Çürüyen yahut çekilen dişlerin yine çıkması için 2005’ten bu yana çalışmalarını sürdüren bilim insanları, Kyoto Üniversitesinde şimdiye dek görülmemiş bir tedavi için kolları sıvamış vaziyette. Kendi dişlerimizi tekrar çıkarabilmek, sizce de muazzam bir yetenek olmaz mıydı?
Peki, diş kaybetmenin yakın bir gelecekte sorun olmaktan çıkacağını kestirim edilen bu keşif, şu an hangi evrede?
Çeşitli sebeplerle kaybettiğimiz dişlerimizin tekrar yerine gelmesini hedefleyen çalışmaların başlangıcı, fareler üzerinde yapılan gen araştırmalarına dayanıyor.
Farelere ilişkin birtakım genleri silmeyi deneyen birçok araştırmacı, bu gen eksikliği sebebiyle farelerin çıkardıkları diş sayısında bariz azalmalar fark etti. Farelerin gösterdiği bu yansıma ise aslında daha farklı soruların kapılarını araladı.
Ya bunun aksisi de mümkün olabilirse? Ya farelerin genetiğini değiştirmek, onların daha fazla diş çıkarmasına imkan tanırsa? Bu sorulardan yola çıkan Japonya’daki bir hastanenin baş araştırmacısı ve diş hekimliği ve ağız cerrahisi kısmının lideri Katsu Takahashi’nin, makul bir yeniden sahip olmayan farelerin diş sayısının sahiden de artış gösterdiğini keşfetmesi çok da uzun sürmedi.
Peki bu durum hangi genle mümkün olabilir?
Araştırmacılar, USAG-1 isimli bir proteinin, yeni diş oluşumlarının önüne geçtiğini tespit etti ve bu proteinin hücrelerden bloke edilmesiyle de daha fazla dişin çıkmasını sağladı. Tek bir genin diş yapısı üzerindeki bu muazzam tesiri hayli şaşırtan değil mi?

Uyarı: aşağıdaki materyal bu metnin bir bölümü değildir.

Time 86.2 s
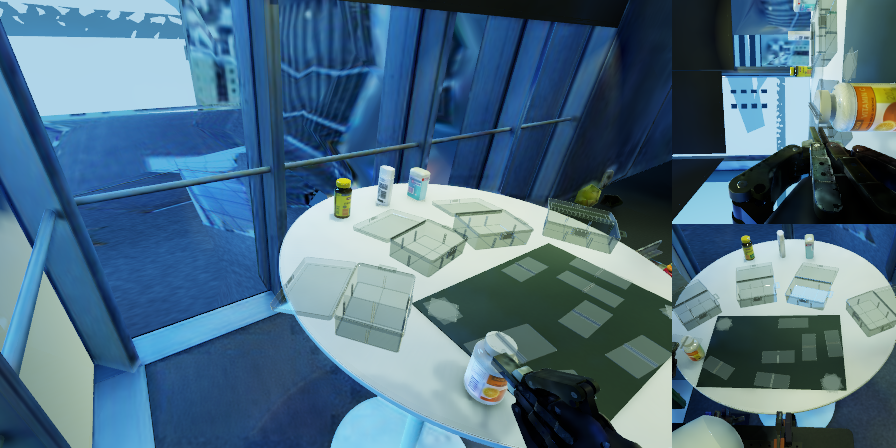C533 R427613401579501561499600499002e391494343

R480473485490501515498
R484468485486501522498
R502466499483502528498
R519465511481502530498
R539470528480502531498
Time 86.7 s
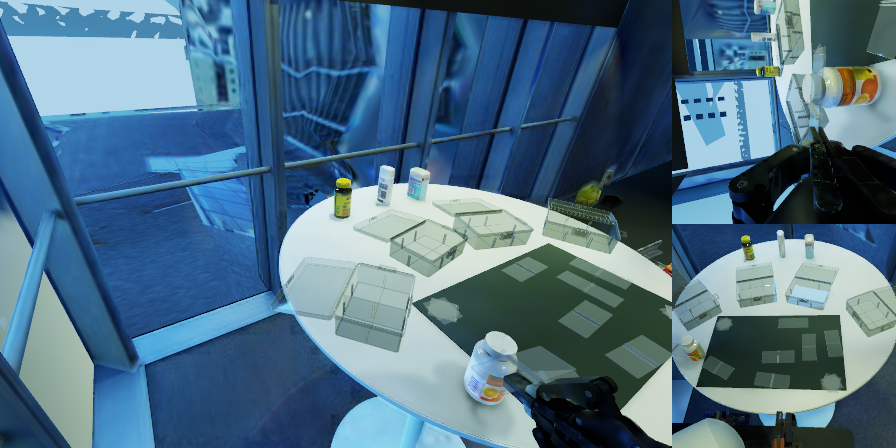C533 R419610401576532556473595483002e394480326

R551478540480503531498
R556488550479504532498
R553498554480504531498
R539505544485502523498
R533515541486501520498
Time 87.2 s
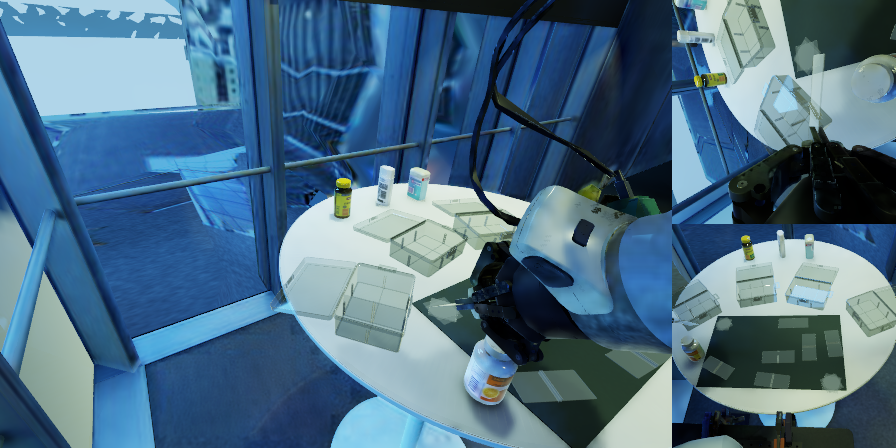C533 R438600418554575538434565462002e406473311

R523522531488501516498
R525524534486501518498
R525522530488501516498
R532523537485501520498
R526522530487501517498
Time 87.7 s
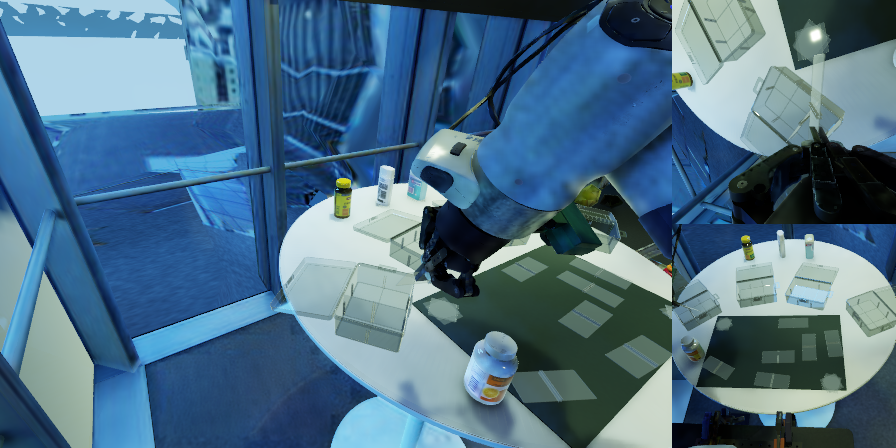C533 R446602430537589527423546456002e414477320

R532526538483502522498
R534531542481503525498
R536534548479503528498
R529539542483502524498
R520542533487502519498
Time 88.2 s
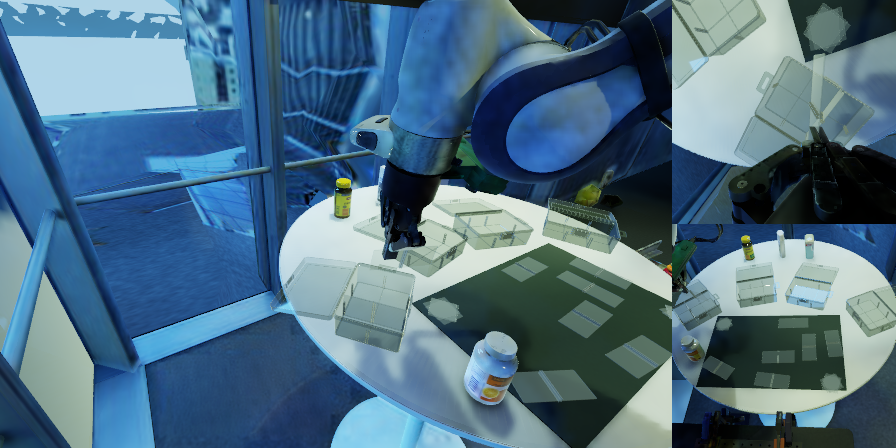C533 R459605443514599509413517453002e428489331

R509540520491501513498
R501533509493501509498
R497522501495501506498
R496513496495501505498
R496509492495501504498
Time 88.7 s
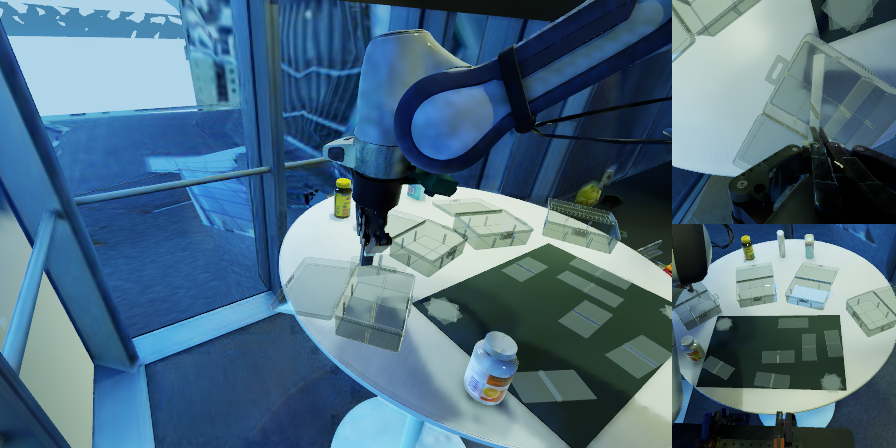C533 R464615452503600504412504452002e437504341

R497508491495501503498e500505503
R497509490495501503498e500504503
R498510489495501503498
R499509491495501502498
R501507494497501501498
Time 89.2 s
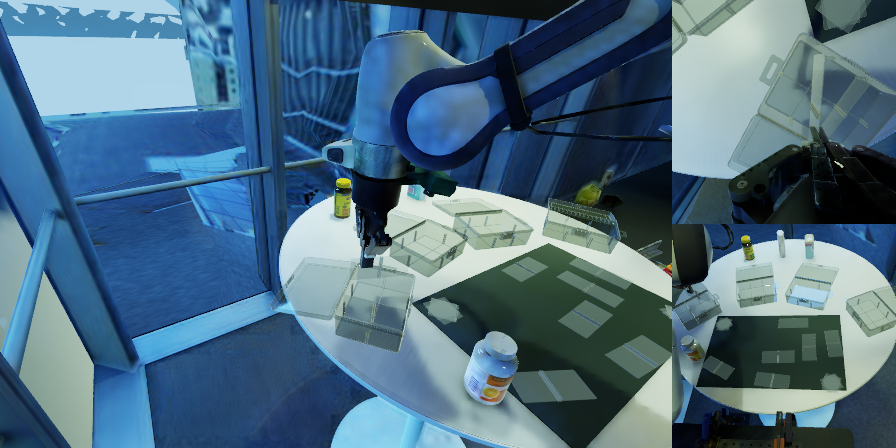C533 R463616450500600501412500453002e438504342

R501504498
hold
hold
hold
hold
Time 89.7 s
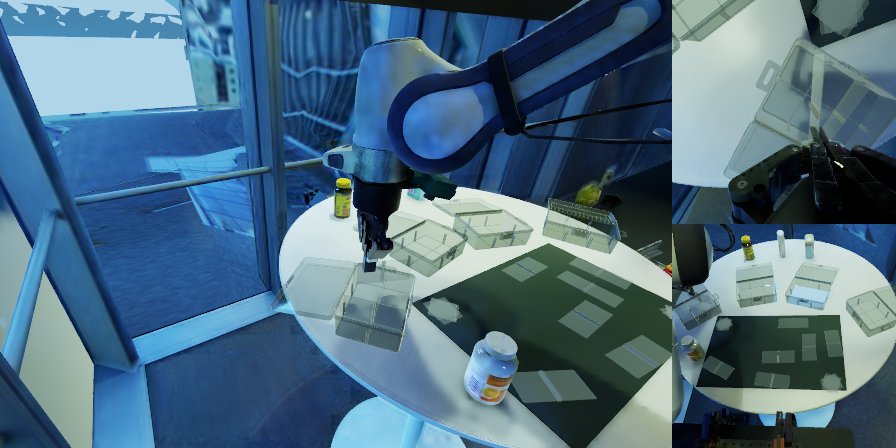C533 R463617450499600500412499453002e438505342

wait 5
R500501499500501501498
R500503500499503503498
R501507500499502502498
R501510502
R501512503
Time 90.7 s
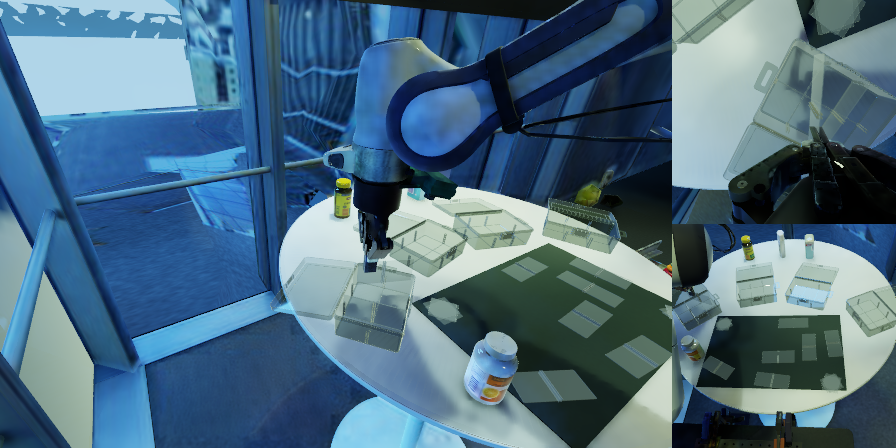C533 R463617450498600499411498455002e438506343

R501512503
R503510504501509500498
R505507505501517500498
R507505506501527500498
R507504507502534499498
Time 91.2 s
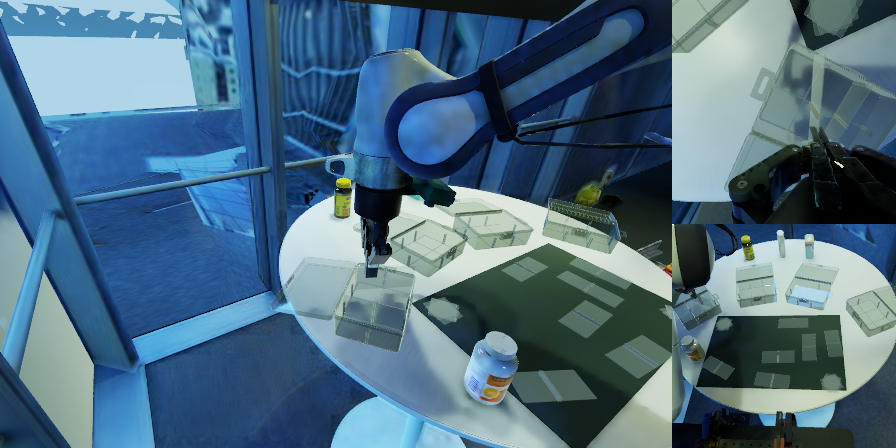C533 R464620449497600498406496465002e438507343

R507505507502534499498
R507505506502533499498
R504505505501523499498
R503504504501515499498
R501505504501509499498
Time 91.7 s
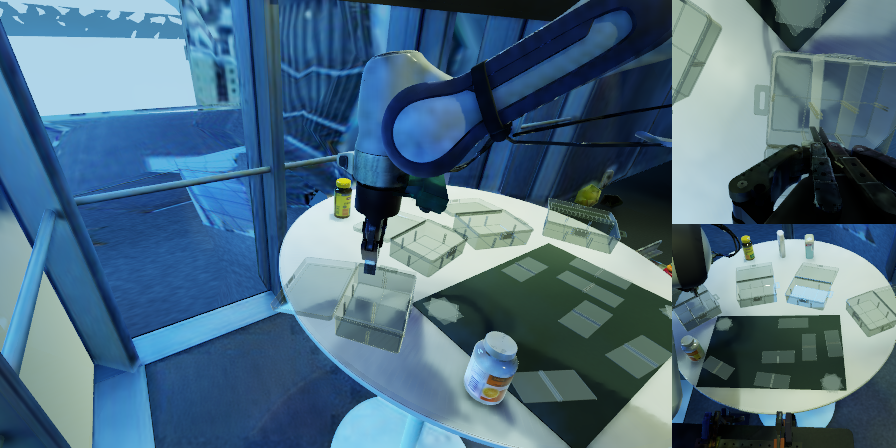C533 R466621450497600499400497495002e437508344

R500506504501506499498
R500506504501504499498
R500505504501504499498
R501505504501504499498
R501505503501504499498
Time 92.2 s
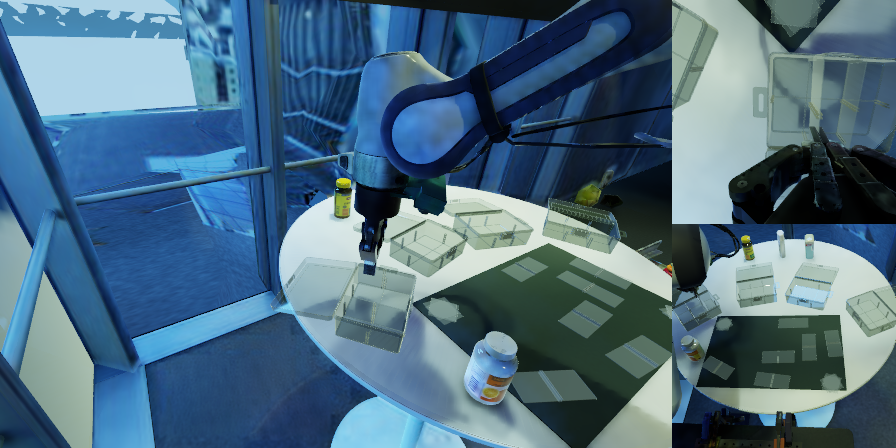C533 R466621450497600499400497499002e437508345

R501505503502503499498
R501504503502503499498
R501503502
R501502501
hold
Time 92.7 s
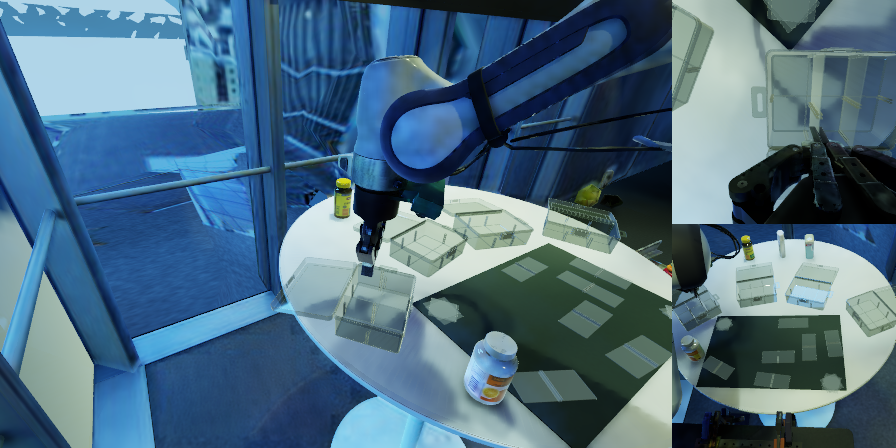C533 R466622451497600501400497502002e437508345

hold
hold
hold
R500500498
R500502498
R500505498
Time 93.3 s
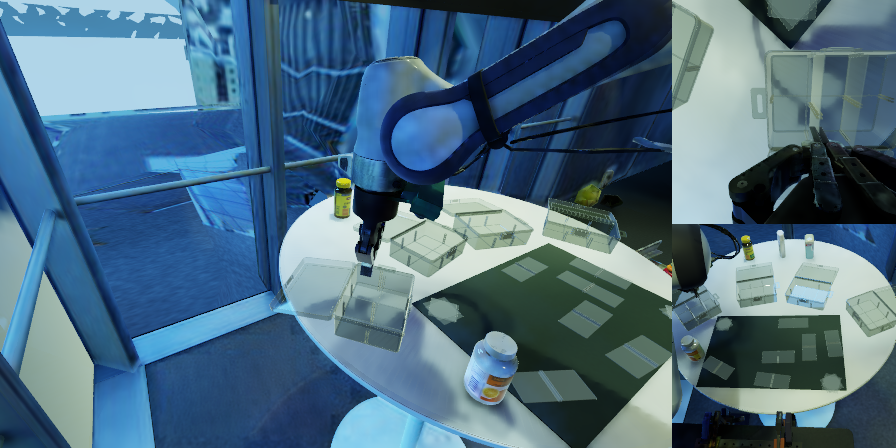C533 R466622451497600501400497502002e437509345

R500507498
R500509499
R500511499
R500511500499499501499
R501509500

Bu keşiften sonra USAG-1 proteinini bloke eden bir antikor ilacı geliştirildi ve birtakım dişleri olmayan fareler, bu ilaç sayesinde yeni dişlerine kavuştu. Yani bu tedavi, dünya çapında birinci sefer yeni diş oluşumuna imkan sağladı.
Bu noktada elbet akıllara gelen birinci soru, bunun insanlarda da mümkün olup olamayacağı.
Elbette ilacın farelerde işe yaraması, beşerler için de tıpkı etkiyi göstereceği manasına gelmiyor lakin araştırmacılar, birinci etapta genetik faktörlerin tesirli olduğunu düşündüğü anodonti rahatsızlığına sahip şahıslara bu tedaviyi uygulamakta hayli niyetli.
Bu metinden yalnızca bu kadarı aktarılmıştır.